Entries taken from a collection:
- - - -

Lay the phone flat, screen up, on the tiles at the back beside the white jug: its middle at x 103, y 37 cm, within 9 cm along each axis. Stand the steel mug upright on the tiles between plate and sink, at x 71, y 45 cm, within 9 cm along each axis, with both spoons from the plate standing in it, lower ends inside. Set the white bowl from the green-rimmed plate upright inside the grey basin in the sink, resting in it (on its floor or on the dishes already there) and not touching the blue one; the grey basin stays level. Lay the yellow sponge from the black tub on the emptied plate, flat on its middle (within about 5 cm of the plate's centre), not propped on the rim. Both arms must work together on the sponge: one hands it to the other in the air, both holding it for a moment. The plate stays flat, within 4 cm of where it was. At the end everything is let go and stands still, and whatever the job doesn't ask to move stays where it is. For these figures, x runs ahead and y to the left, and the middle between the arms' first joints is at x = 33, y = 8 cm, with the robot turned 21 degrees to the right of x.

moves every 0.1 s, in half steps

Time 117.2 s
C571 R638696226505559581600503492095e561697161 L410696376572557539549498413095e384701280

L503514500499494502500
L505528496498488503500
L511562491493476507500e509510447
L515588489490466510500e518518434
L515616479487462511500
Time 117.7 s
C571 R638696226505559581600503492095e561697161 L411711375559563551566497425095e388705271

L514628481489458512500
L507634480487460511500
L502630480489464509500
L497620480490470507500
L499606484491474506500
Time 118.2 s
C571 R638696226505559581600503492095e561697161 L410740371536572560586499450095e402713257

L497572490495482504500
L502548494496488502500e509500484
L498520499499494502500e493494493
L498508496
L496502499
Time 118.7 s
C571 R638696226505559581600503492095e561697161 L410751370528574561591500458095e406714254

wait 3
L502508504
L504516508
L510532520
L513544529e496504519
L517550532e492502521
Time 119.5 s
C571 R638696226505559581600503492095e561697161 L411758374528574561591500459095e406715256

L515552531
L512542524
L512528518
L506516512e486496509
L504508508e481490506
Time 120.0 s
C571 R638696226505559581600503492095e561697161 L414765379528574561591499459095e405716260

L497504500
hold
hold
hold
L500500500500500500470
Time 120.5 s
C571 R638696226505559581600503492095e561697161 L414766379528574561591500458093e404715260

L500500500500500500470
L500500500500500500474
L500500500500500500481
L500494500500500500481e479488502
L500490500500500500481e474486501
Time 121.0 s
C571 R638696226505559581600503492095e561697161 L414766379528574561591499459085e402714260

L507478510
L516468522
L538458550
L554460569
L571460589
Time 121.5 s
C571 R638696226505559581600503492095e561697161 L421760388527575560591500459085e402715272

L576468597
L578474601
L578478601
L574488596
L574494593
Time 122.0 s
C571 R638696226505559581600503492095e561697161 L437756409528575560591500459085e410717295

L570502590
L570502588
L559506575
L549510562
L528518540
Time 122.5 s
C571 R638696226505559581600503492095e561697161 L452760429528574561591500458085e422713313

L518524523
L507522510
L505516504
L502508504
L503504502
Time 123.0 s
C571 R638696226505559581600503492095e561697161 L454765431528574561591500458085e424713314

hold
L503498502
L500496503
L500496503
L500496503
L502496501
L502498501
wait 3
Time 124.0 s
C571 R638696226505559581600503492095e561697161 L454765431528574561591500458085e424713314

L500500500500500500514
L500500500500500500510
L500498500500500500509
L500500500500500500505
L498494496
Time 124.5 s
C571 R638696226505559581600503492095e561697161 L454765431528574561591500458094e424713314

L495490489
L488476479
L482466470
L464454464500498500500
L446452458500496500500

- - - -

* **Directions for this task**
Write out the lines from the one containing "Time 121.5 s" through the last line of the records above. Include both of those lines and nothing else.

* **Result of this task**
Time 121.5 s
C571 R638696226505559581600503492095e561697161 L421760388527575560591500459085e402715272

L576468597
L578474601
L578478601
L574488596
L574494593
Time 122.0 s
C571 R638696226505559581600503492095e561697161 L437756409528575560591500459085e410717295

L570502590
L570502588
L559506575
L549510562
L528518540
Time 122.5 s
C571 R638696226505559581600503492095e561697161 L452760429528574561591500458085e422713313

L518524523
L507522510
L505516504
L502508504
L503504502
Time 123.0 s
C571 R638696226505559581600503492095e561697161 L454765431528574561591500458085e424713314

hold
L503498502
L500496503
L500496503
L500496503
L502496501
L502498501
wait 3
Time 124.0 s
C571 R638696226505559581600503492095e561697161 L454765431528574561591500458085e424713314

L500500500500500500514
L500500500500500500510
L500498500500500500509
L500500500500500500505
L498494496
Time 124.5 s
C571 R638696226505559581600503492095e561697161 L454765431528574561591500458094e424713314

L495490489
L488476479
L482466470
L464454464500498500500
L446452458500496500500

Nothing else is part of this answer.